Au-delà de la mise à jour annuelle, le DUERP doit être révisé à chaque fois qu'un événement significatif modifie les conditions de santé et de sécurité ou les conditions de travail. L'article R. 4121-4 du Code du travail précise ces situations :

"Il est mis à jour également lors de toute décision d'aménagement important modifiant les conditions de santé et de sécurité ou les conditions de travail, ou lorsqu'une information supplémentaire intéressant l'évaluation d'un risque est recueillie."

Ces situations peuvent inclure :

  • Aménagements importants : Rénovation d'un rayon, réorganisation de la zone de caisses, installation d'un nouveau système de drive, agrandissement du magasin, acquisition de nouvelles machines (ex: nouvelle presse à carton, nouvelle trancheuse).
  • Changement d'organisation du travail : Mise en place de nouveaux horaires, augmentation des cadences, modification des équipes, introduction de la polyvalence.
  • Nouvelles technologies ou procédés : Utilisation de nouveaux logiciels, introduction de robots de nettoyage.
  • Nouvelles informations sur les risques : Apparition d'une nouvelle maladie professionnelle liée à un poste, retour d'expérience d'un accident grave dans un magasin similaire, évolution des connaissances sur un produit chimique utilisé.
  • Changement réglementaire : Toute nouvelle loi ou décret impactant la santé et sécurité au travail.

Pour un supermarché, si un nouveau rayon est créé, si le système de livraison est modifié, ou si de nouveaux produits d'entretien plus dangereux sont introduits, le DUERP doit être immédiatement mis à jour pour intégrer ces changements et les risques associés.

Processus de consultation et de validation

La rédaction et la mise à jour du DUERP ne doivent pas être l'apanage d'une seule personne. C'est un travail collaboratif qui implique :

  • L'employeur : Il est le responsable final du DUERP.
  • Les salariés : Leurs retours d'expérience sont essentiels pour identifier les risques réels.
  • Le Comité Social et Économique (CSE) : Il doit être consulté sur le DUERP et son programme annuel de prévention. Son avis est recueilli.
  • Le Service de Prévention et de Santé au Travail (SPST) : Le médecin du travail et l'équipe pluridisciplinaire apportent leur expertise médicale et technique.

Le DUERP doit être tenu à la disposition des salariés, du CSE, de l'Inspection du travail, de la CARSAT et du médecin du travail. Son affichage ou l'information sur son lieu de consultation est obligatoire.

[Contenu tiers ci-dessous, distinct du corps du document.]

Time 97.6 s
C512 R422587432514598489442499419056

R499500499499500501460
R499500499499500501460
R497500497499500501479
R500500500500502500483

"Le document unique d'évaluation des risques professionnels est tenu à la disposition des travailleurs, des membres de la délégation du personnel du comité social et économique, du médecin du travail, des agents de l'inspection du travail, des agents des services de prévention des organismes de sécurité sociale et des organismes professionnels de santé, de sécurité et des conditions de travail." (Article R. 4121-4 du Code du travail)

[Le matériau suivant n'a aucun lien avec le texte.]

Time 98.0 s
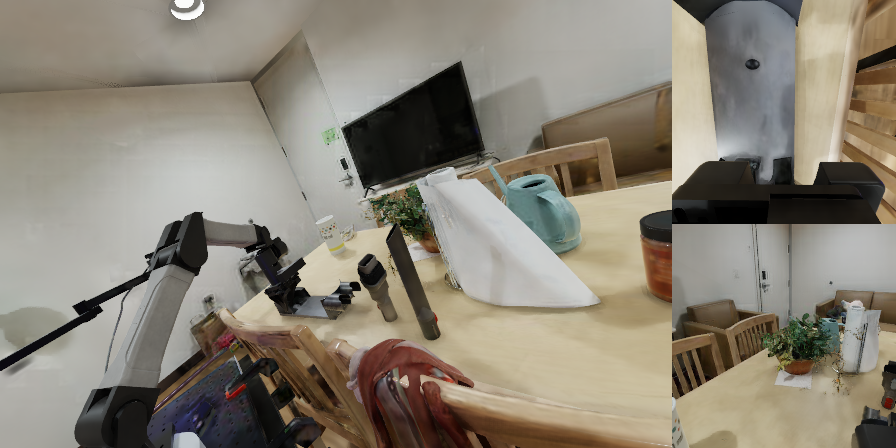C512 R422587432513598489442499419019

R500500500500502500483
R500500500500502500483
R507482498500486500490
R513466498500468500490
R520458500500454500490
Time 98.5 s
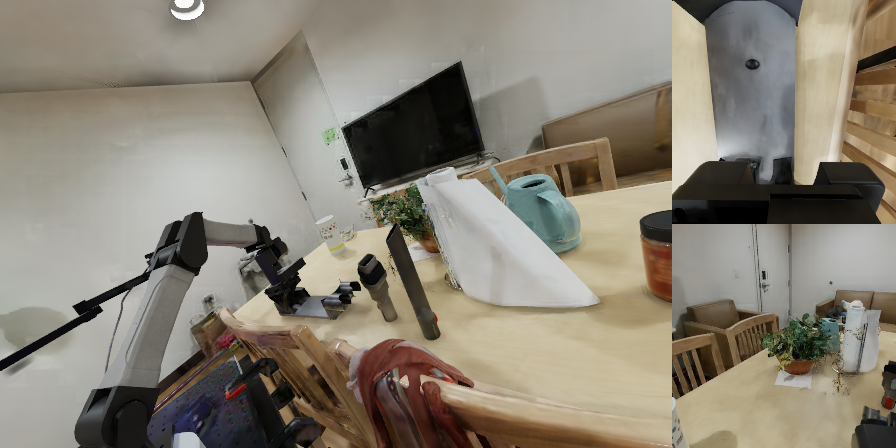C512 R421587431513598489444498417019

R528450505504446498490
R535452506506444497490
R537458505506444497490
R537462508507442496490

La bonne gestion des délais et du processus de mise à jour est un gage de l'efficacité du DUERP et de la protection des salariés. C'est également une preuve de la diligence de l'employeur en matière de prévention des risques professionnels.

En conclusion, le DUERP est bien plus qu'une simple formalité administrative pour les entreprises de la grande distribution. C'est un outil stratégique de management de la santé et sécurité au travail, un levier d'amélioration continue des conditions de travail, et une protection essentielle pour l'employeur face à ses responsabilités légales. Ne sous-estimez pas l'importance du DUERP (Document Unique) : ce que dit la loi pour les grande distribution. Prenez le temps d'une évaluation rigoureuse, d'une consultation approfondie et d'une mise à jour régulière. C'est un investissement pour la pérennité de votre activité et le bien-être de vos équipes. Agissez dès maintenant pour renforcer votre conformité et la sécurité de tous.